Once you have installed the software, what happens next?

5.1. Account Mapping

To Come

5.2. Testing

The simplest way to test the Apache Moonshot integration is to create a simple script, protected by Moonshot. To do this, do the following:

  1. Create a simple script to protect by creating a directory for cgi scripts.

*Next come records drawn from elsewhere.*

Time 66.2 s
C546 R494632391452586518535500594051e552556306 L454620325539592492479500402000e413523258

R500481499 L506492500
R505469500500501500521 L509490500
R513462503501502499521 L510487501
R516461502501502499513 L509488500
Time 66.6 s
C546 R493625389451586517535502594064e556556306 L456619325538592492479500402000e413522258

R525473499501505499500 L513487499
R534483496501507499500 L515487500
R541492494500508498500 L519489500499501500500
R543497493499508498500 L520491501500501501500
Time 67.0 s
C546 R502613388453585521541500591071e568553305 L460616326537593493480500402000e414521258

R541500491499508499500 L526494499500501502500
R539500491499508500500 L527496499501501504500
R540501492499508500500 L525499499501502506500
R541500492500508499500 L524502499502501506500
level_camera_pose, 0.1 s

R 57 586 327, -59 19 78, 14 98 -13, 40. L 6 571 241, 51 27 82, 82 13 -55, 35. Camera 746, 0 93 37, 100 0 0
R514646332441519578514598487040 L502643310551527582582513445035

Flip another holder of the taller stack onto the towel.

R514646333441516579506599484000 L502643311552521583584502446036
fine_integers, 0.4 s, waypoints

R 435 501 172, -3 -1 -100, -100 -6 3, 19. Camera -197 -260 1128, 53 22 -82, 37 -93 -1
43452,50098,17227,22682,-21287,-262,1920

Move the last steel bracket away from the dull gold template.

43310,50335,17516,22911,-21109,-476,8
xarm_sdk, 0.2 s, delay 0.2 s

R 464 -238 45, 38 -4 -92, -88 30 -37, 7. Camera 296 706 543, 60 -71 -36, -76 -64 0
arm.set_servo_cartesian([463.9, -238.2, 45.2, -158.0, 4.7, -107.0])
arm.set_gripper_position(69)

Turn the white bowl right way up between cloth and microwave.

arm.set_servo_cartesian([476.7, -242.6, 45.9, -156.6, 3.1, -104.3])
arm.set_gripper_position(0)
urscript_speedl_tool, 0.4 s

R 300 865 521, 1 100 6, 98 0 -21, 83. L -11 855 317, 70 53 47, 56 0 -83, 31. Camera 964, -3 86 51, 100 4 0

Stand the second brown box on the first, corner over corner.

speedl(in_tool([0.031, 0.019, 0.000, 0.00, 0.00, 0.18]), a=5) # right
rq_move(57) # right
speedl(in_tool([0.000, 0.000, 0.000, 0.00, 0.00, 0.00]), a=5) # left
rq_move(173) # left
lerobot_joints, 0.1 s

    $ mkdir /var/www/moonshot
  2. Create a script in that directory called "hello.cgi" with the following content:

    #!/bin/sh
    # disable filename globbing
    set -f
    echo Content-type: text/plain
    echo
    echo "Hello $REMOTE_USER, you have successfully authenticated."
    echo "If an identifier is not displayed after Hello, but you can see this page, then your IdP is not releasing the AAA User-Name attribute to this service and you are anonymous."
    echo
    echo "Some information about your server:"
    echo SERVER_SOFTWARE = $SERVER_SOFTWARE
    echo SERVER_NAME = $SERVER_NAME
    echo GATEWAY_INTERFACE = $GATEWAY_INTERFACE
    echo SERVER_PROTOCOL = $SERVER_PROTOCOL
    echo SERVER_PORT = $SERVER_PORT
    echo REQUEST_METHOD = $REQUEST_METHOD
    echo HTTP_ACCEPT = "$HTTP_ACCEPT"
    echo PATH_INFO = "$PATH_INFO"
    echo PATH_TRANSLATED = "$PATH_TRANSLATED"
    echo SCRIPT_NAME = "$SCRIPT_NAME"
    echo QUERY_STRING = "$QUERY_STRING"
    echo REMOTE_HOST = $REMOTE_HOST
    echo REMOTE_ADDR = $REMOTE_ADDR
    echo REMOTE_USER = $REMOTE_USER
    echo AUTH_TYPE = $AUTH_TYPE
    echo CONTENT_TYPE = $CONTENT_TYPE
    echo CONTENT_LENGTH = $CONTENT_LENGTH
    
    
  3. Set the permissions appropriately:

    $ chown -R www-data /var/www/moonshot && chmod 755 /var/www/moonshot/hello.cgi
  4. Configure Apache to protect this location, by creating a file at /etc/apache2/conf.d/moonshot.conf with the following content:

    <Directory "/var/www/moonshot/">
        AuthType Negotiate
        Require valid-user
        AddHandler cgi-script .cgi
        Options +ExecCGI
    </Directory> 
  5. Restart Apache2

    $ service apache2 restart
  6. Test by browsing to http://$yourservername/moonshot/hello.cgi with a compatible browser.

6. Troubleshooting

6.1. RP Proxy configuration

6.1.1. Populating REMOTE_USER

Web services often rely on the REMOTE_USER Apache environment variable for user information, such as a local user account or a pseudonymous identifier.

To populate REMOTE_USER, update the reply from the RP Proxy with the User-Name RADIUS attribute in the RP Proxy's post-auth section:

if (&request:GSS-Acceptor-Service-Name != 'trustidentity') {
    update reply {
        User-Name := "content"
    }
}

6.1.2. Setting the GSS-Acceptor-Host-Name and GSS-Acceptor-Service-Name attributes

You may find during testing that you get failures when attempting to authenticate. Run the RP Proxy in debug mode and check the incoming access requests from your webserver. When an access request looks similar to the below, you will notice that the GSS-Acceptor-Host-Name and/or GSS-Acceptor-Service-Name attributes are not set correctly, or are missing altogether, and you must set them manually.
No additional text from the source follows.